Donald Trump's appearance in a Manhattan criminal court on Tuesday afternoon, in which the former US president pleaded not guilty to all 34 felony charges against him, has once again put the spotlight on the political polarization in the United States, with a debate raging between the Republicans and the Democrats over the legitimacy of the lawsuit.

As the next in-person hearing is scheduled for December, the lawsuit, which is expected to last for a long time, will necessarily exert an influence on the 2024 US presidential election.

Considering Trump's talents for turning adversity into opportunity, and that 63 percent of surveyed US voters think the litigation is out of political purposes, he will undoubtedly seize the chance to turn the case into political capital for his run at the White House. Something he has already begun doing. "The only crime that I have committed is to fearlessly defend our nation from those who seek to destroy it," said Trump calling the criminal charges against him "an insult" to the US.

The unusually heavy security measures around the Manhattan court, the big rallies of his staunch supporters outside his Mar-a-Lago resort in Florida, where he flew to immediately after leaving the court, and the close watch both Democrats and Republicans are keeping on the fast-changing situation all speak volumes that no matter whether Trump is found guilty or not, the US society will continue to be torn apart by political polarization stoked by partisan politics.

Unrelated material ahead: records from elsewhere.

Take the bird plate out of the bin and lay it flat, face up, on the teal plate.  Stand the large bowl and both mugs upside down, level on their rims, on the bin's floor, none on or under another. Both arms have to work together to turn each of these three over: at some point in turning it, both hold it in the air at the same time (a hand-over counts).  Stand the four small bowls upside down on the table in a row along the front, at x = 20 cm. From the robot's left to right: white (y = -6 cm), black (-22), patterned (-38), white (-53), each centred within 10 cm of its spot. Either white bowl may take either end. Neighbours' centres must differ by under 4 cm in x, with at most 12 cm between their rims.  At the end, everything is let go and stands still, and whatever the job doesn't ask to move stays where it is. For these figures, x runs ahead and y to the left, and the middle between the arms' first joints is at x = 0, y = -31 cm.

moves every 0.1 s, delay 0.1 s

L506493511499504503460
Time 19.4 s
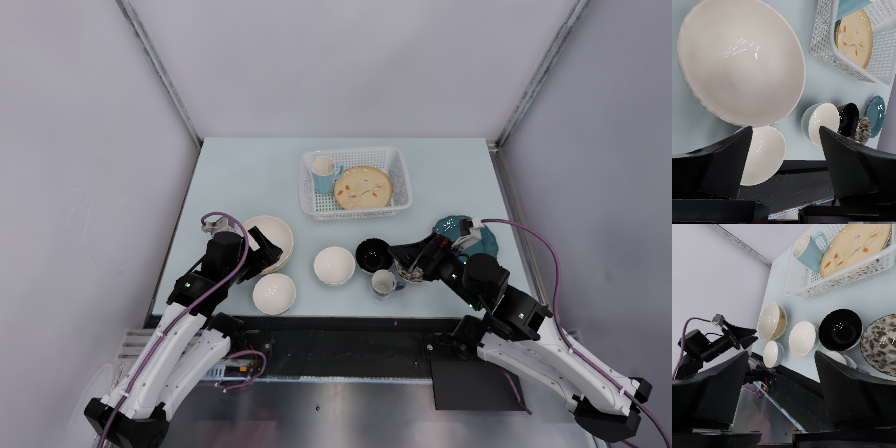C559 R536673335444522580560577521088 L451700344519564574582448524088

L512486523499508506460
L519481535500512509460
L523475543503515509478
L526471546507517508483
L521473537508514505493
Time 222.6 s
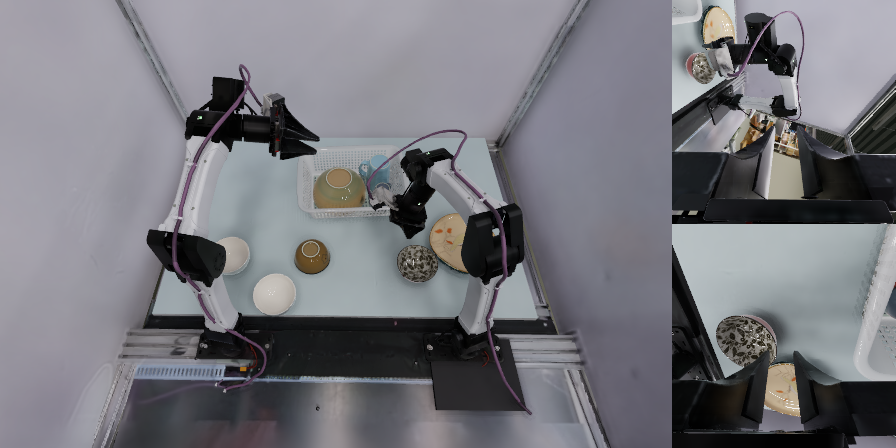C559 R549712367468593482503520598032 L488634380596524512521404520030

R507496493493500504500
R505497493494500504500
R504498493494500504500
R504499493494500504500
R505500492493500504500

Be they substantiated or not, in their details, the dozens of charges the prosecutors have laid against Trump point to the extent to which money talks in US politics today, manipulating public opinion and bending rules and laws.

As shown by the fact that attention is focused on the political influence of the lawsuit rather than the charges themselves, the trial is being taken as an opportunity to make it more regulated and predictable for money to talk in US politics, so as to lower the collateral damage for both parties in the future should it be exposed by stepping-over-the-line ambition.

That being said, the result of the litigation will be a new compromise between the two parties on the future rules for their struggle as they will both have a direct legal reference — given the scale of the charges against Trump that encompasses almost all fields of the election politics and power exercise — on how far they can go in their tug-of-wars in the future.

With about 91 percent of US congressional elections today being won by the candidates with the most money, it is almost predictable that the governance of the world's most powerful country, as well as its diplomacy, will continue to be the exchange of interests among the rich who are becoming increasingly tacit in colluding with each other in creating divisions at home and beyond and speculating on them.